I remember the nervousness that accompanied speaking in Lit Hum seminars, the mad dash down the stairs before every 2:30 class, and the occasional smell of food wafting out from the Shiok Shack next door. I remember reading a poem about a BDSM take on Ramayana, and I remember wondering if every college professor I encountered was going to have me delve into something along the lines of the erotics of poetics in order to challenge me intellectually and broaden my horizons. I wondered too, if college was going to result in some crisis of faith, some dramatic metamorphosis. If faith has been a flickering flame for me, though, so has doubt – a slow burn, building in intensity, often sinking in to the point of becoming very much a part of my line of thought and questioning.

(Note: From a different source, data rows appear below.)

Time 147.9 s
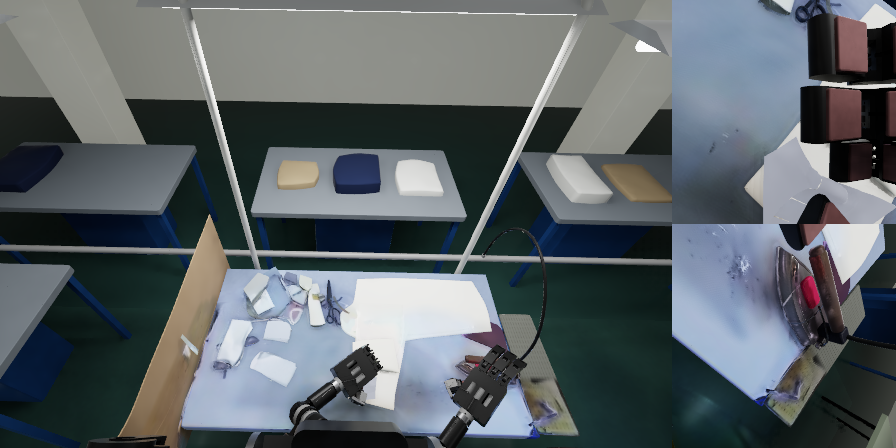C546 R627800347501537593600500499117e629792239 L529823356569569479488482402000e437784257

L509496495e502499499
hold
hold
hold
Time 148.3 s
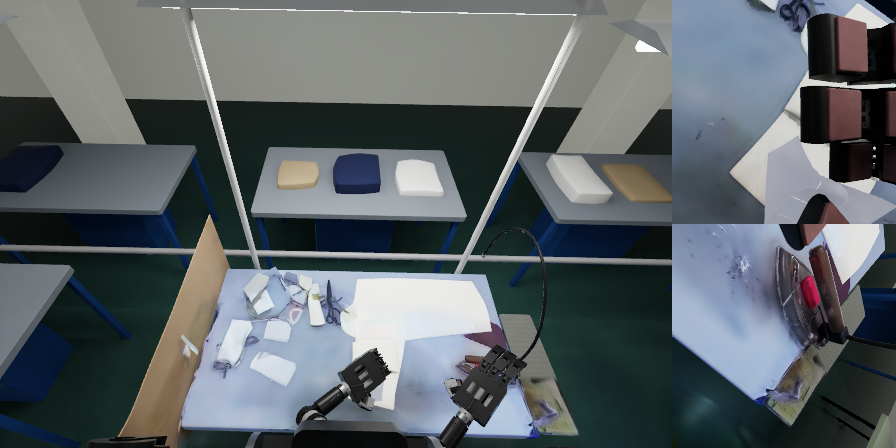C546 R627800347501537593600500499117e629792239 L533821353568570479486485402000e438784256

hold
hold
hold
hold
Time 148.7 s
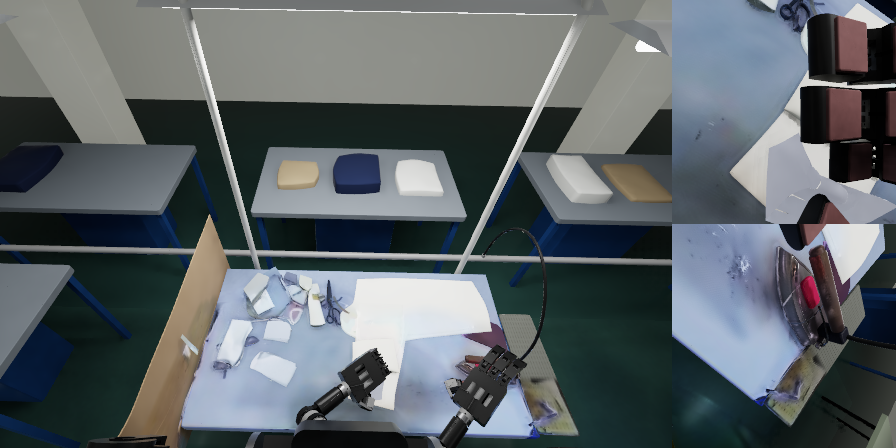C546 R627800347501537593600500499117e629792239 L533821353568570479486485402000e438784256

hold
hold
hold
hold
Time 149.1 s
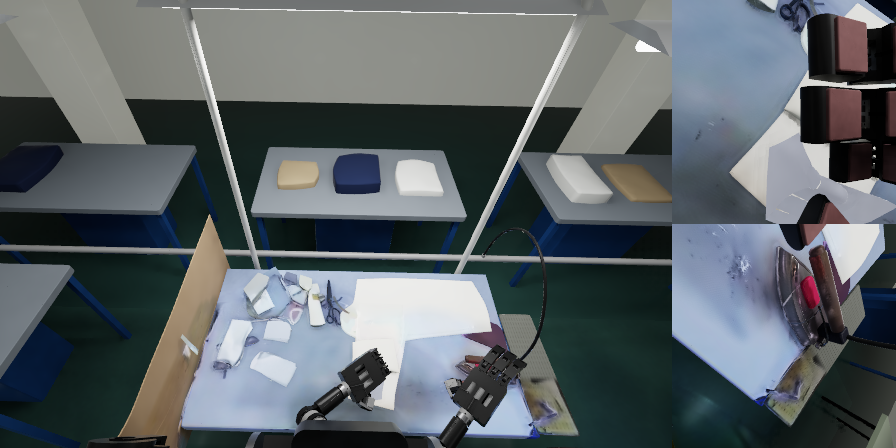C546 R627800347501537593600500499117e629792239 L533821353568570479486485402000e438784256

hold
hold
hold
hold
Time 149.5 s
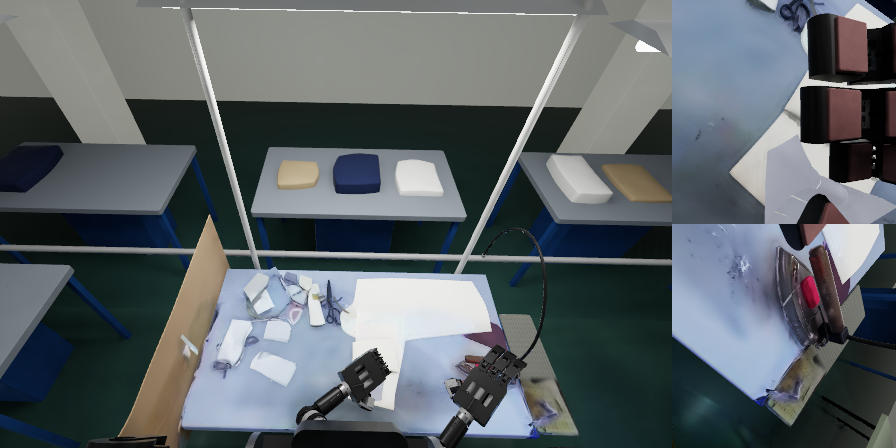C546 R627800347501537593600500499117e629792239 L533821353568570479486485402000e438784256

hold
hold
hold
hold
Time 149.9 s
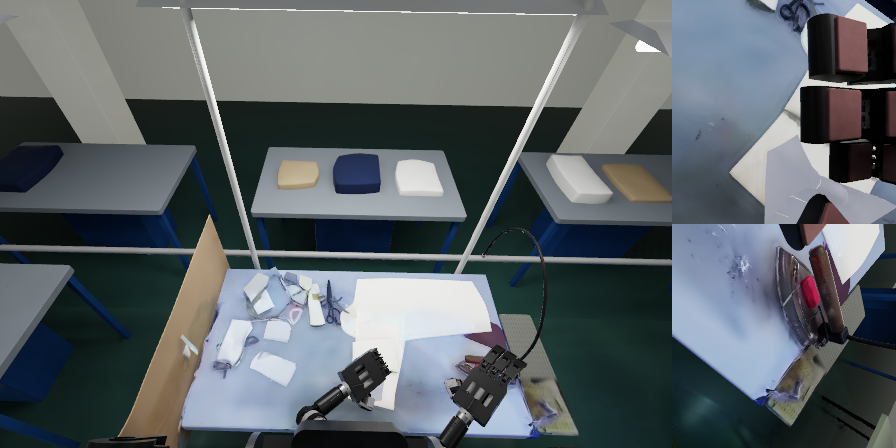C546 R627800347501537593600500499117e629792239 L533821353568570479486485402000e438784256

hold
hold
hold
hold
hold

I also remember my first wine and cheese event, metres away from that same classroom, in a little room designated for the Writers’ Centre. I remember my own uncertainty mixed with gurgling excitement in my chest, as I held for the first time in my life, a booklet in my hands that contained my printed prose I had written.

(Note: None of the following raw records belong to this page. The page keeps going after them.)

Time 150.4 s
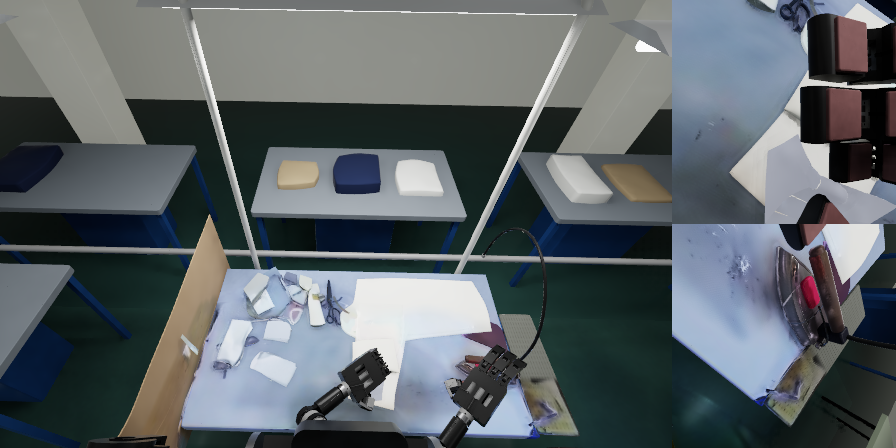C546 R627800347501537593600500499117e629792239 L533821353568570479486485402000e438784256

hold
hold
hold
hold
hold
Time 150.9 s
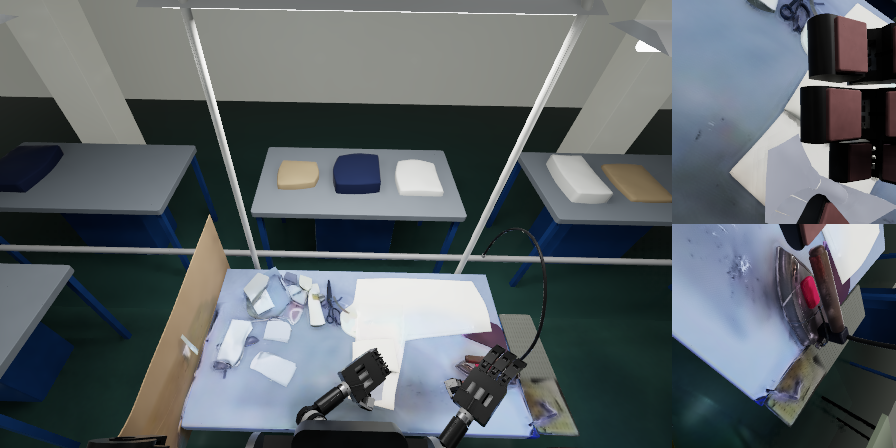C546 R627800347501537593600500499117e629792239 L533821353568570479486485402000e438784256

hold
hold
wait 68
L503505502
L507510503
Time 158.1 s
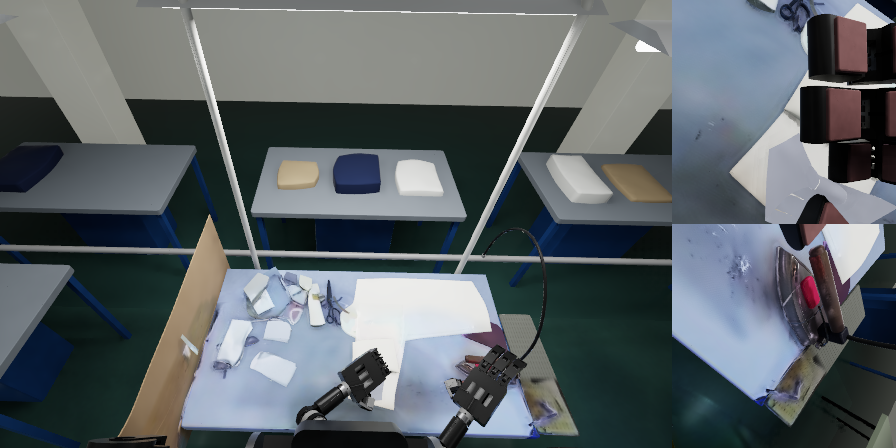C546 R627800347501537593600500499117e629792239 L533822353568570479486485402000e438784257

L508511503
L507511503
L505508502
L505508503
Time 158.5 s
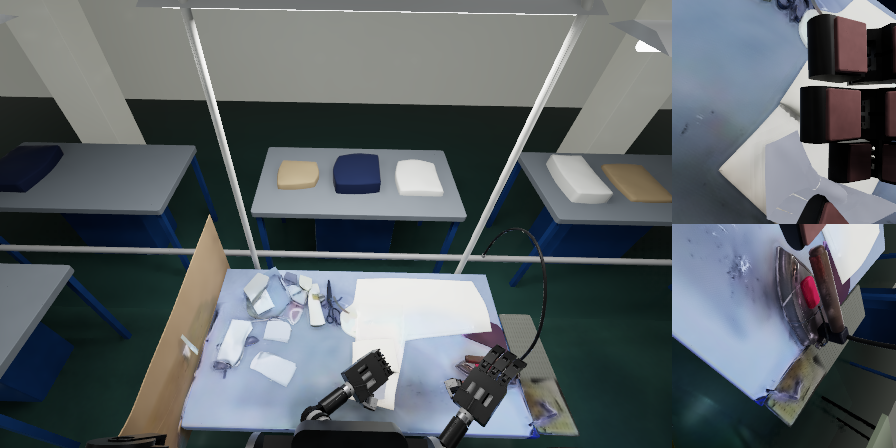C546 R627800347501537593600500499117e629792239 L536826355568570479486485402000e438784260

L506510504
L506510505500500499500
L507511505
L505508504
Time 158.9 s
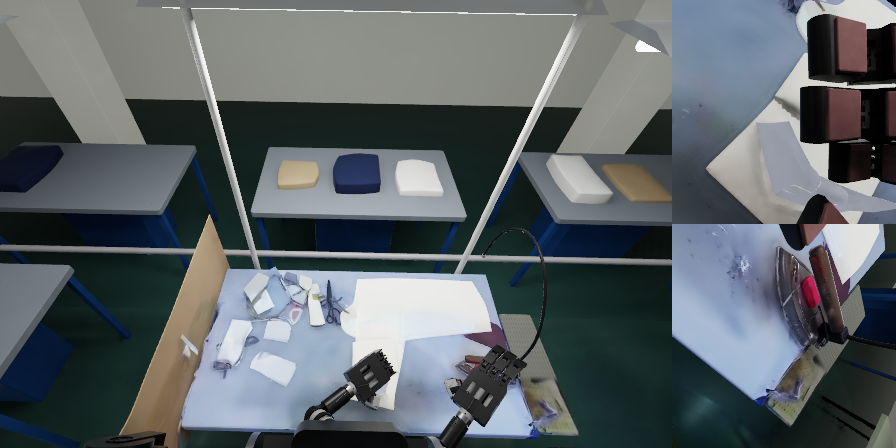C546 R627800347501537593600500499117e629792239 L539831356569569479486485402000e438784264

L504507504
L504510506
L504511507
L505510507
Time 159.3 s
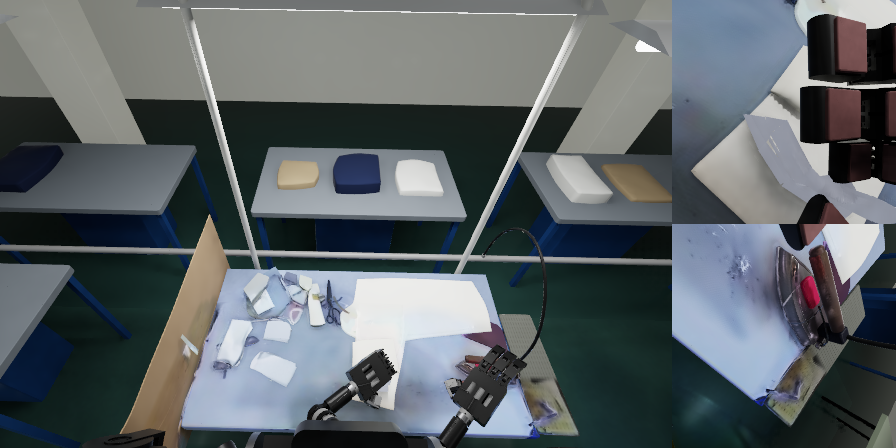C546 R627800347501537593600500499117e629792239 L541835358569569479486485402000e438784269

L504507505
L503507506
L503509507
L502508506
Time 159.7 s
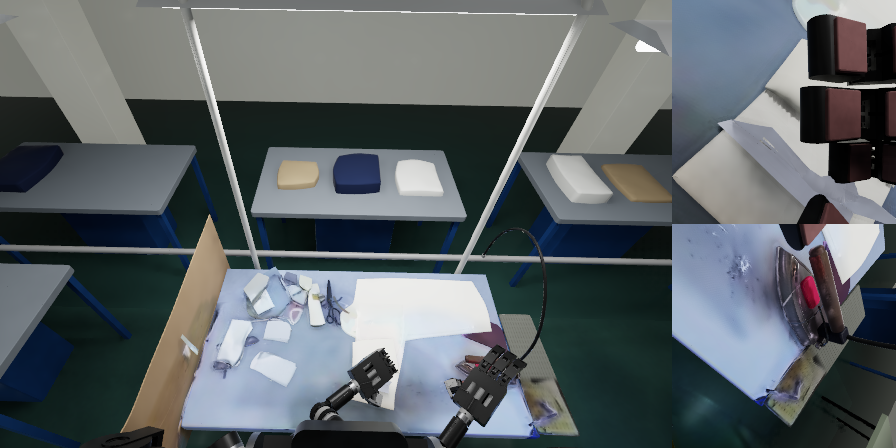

The other night I caught one of those glowing orange sunsets. The kind that fills a suite with warm orange light, that makes even the shadows seem luminous. I have begun to reconnect with life outside of college, and every time I return to my room in college, leaving feels a little harder. Slowly, but surely, the awareness—that I will soon not return to this space which has held tearful memories, laughter, loneliness in the midst of bubbling chatter—grows.
Someone once told me that the specifics of the moment might be lost, but how it made you feel would never be forgotten. I remember how surreal it felt, and the sense of relief, when I got my acceptance to Yale-NUS College, the exhaustion on day two of organising a Model United Nations conference, the tension in my body when I said something in class and felt myself losing control over my own emotions, the joy at finishing yet another group poster presentation in the Multi Purpose Hall. And now, the palpable fear that I am unprepared for the world outside this bubble. Grudging acknowledgement that it is time for me to go, for a new phase of life to begin, for me to leave behind people I care about, to make room for new members of a continually changing, hopefully always-caring community. Time for me to give thanks, go forth, find out what awaits beyond clean walls and automated gates.